Stade Lausanne-Ouchy s'est offert sa première finale de Coupe de Suisse. Le pensionnaire de Challenge League a fait plier Grasshopper 2-0 samedi à la Pontaise.

Après Winterthour et Lucerne, le SLO a donc battu une troisième équipe de première division et jouera le trophée au Wankdorf le 24 mai prochain. Il se mesurera en finale à Yverdon ou à St-Gall, qui s'affronteront dimanche dans l'autre demi-finale.
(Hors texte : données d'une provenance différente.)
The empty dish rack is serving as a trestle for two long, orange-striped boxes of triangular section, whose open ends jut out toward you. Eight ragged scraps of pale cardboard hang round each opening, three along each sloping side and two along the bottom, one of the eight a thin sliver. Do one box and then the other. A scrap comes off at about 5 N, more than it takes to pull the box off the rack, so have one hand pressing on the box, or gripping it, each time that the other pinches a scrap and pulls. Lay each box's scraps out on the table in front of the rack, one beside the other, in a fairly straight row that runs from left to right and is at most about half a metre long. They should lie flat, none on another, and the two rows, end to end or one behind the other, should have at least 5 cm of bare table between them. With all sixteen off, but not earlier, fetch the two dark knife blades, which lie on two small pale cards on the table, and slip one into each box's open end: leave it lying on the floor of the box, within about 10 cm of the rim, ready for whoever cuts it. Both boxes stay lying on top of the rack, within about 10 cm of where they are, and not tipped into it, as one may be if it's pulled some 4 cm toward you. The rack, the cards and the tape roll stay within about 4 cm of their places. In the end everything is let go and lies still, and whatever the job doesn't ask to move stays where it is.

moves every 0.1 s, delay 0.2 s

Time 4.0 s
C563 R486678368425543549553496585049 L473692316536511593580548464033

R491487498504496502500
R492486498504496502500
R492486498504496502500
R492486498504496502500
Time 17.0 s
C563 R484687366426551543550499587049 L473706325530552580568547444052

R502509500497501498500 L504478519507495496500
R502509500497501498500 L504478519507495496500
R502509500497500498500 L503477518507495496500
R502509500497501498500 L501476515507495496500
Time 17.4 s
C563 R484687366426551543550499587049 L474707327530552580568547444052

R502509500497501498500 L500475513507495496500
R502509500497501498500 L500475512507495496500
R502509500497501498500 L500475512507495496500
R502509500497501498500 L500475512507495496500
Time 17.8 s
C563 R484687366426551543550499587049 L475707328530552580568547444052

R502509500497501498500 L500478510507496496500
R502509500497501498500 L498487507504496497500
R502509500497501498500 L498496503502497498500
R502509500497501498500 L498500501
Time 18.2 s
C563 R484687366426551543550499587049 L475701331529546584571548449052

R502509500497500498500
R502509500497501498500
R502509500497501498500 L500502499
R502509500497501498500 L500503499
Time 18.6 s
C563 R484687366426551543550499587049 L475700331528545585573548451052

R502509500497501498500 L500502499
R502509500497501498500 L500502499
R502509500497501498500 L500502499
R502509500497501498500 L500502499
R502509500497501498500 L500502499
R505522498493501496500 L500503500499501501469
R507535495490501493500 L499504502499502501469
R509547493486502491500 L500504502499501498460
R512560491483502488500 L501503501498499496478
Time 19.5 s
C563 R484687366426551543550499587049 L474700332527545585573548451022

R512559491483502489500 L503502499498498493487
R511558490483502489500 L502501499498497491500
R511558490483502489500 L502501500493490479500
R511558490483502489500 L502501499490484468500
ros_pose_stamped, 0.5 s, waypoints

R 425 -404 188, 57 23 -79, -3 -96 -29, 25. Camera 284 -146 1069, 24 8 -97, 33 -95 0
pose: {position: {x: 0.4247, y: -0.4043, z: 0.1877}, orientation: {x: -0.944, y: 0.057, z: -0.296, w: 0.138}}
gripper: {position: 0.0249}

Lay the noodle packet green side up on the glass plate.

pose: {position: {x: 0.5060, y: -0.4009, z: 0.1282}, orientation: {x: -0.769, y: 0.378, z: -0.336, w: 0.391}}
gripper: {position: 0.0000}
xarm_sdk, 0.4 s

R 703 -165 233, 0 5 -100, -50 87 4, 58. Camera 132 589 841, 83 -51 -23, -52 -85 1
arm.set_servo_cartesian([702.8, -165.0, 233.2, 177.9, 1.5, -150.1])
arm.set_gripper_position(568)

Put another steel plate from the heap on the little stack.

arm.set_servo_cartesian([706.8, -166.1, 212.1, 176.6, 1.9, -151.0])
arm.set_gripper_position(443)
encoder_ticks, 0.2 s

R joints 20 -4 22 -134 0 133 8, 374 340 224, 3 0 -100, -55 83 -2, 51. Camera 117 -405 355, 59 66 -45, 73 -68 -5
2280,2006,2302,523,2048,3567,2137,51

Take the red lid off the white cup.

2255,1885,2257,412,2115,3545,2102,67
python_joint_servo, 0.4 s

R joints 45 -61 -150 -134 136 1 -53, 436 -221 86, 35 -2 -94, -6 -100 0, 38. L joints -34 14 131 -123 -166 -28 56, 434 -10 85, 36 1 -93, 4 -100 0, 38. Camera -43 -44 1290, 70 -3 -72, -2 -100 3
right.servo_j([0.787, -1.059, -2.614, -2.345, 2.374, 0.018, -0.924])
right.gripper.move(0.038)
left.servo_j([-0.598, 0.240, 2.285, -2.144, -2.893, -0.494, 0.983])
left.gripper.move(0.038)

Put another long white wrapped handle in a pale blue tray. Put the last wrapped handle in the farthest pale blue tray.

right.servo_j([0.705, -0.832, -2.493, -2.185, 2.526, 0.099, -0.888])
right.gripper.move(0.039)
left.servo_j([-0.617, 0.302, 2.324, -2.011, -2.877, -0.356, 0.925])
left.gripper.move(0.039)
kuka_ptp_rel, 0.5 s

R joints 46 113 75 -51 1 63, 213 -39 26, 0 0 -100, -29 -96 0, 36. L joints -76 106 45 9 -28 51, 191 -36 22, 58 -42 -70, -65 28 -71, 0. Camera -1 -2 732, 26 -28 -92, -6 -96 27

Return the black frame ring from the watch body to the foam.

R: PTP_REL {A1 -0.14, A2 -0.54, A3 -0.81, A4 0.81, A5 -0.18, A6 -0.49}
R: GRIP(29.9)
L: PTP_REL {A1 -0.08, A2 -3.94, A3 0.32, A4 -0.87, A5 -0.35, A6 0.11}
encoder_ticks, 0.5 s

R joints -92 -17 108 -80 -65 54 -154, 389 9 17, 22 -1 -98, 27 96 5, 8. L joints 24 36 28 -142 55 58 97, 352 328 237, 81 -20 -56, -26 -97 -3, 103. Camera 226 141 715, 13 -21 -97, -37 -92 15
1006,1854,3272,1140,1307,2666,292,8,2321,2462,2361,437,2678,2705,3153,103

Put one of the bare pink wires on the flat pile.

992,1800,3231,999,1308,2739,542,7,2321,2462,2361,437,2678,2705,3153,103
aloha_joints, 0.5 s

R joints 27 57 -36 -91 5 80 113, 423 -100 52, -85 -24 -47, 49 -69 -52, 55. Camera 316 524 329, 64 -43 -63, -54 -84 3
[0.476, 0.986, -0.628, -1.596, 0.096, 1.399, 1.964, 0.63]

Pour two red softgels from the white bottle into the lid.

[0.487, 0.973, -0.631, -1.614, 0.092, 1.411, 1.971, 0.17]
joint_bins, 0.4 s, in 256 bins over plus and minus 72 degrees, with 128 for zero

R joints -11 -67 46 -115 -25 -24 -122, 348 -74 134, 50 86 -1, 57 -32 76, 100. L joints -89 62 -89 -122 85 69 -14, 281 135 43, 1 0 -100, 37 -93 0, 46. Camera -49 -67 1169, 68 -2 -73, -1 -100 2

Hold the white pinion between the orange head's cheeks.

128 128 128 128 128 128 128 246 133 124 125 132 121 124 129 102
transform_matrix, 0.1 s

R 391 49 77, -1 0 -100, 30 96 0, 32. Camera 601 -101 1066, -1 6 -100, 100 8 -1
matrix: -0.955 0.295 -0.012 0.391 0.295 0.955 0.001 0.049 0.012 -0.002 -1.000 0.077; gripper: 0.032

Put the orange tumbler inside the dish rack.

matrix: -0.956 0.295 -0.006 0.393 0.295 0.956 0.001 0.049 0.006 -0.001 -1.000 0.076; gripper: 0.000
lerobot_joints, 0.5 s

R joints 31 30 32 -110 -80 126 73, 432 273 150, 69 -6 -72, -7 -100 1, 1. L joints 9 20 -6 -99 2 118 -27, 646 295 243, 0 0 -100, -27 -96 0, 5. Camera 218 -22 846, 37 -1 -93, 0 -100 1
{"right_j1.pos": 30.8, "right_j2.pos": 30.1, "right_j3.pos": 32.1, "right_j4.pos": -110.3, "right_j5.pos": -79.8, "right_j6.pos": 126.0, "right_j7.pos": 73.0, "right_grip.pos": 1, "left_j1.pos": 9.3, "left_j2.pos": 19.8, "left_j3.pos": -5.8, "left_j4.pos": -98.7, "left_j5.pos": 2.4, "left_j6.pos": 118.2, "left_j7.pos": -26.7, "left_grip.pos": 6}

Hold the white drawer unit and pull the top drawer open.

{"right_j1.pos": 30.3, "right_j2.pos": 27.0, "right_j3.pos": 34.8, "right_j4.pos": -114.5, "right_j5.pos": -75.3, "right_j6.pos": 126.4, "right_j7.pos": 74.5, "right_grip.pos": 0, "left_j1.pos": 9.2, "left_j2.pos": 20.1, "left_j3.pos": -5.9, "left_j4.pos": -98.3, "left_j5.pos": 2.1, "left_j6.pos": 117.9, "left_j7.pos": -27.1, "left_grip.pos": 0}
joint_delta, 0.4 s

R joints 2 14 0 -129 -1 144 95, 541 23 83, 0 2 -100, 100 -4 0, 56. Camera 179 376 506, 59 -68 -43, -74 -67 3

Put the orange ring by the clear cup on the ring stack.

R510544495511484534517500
A la 52e, Landry Nomel s'est fait l'auteur d'une frappe imparable au terme d'un joli solo, faisant basculer une rencontre jusque-là indécise. La réaction des hommes de Gernot Messner n'est jamais arrivée, le marquage efficace des valeureux Stadistes ayant frustré les Sauterelles tout au long de la partie. Vasco Itten a marqué le 2-0 à la 90e face à des Grasshoppers réduits à 10 à la 83e, provoquant l'invasion du terrain par les supporters zurichois venus en nombre.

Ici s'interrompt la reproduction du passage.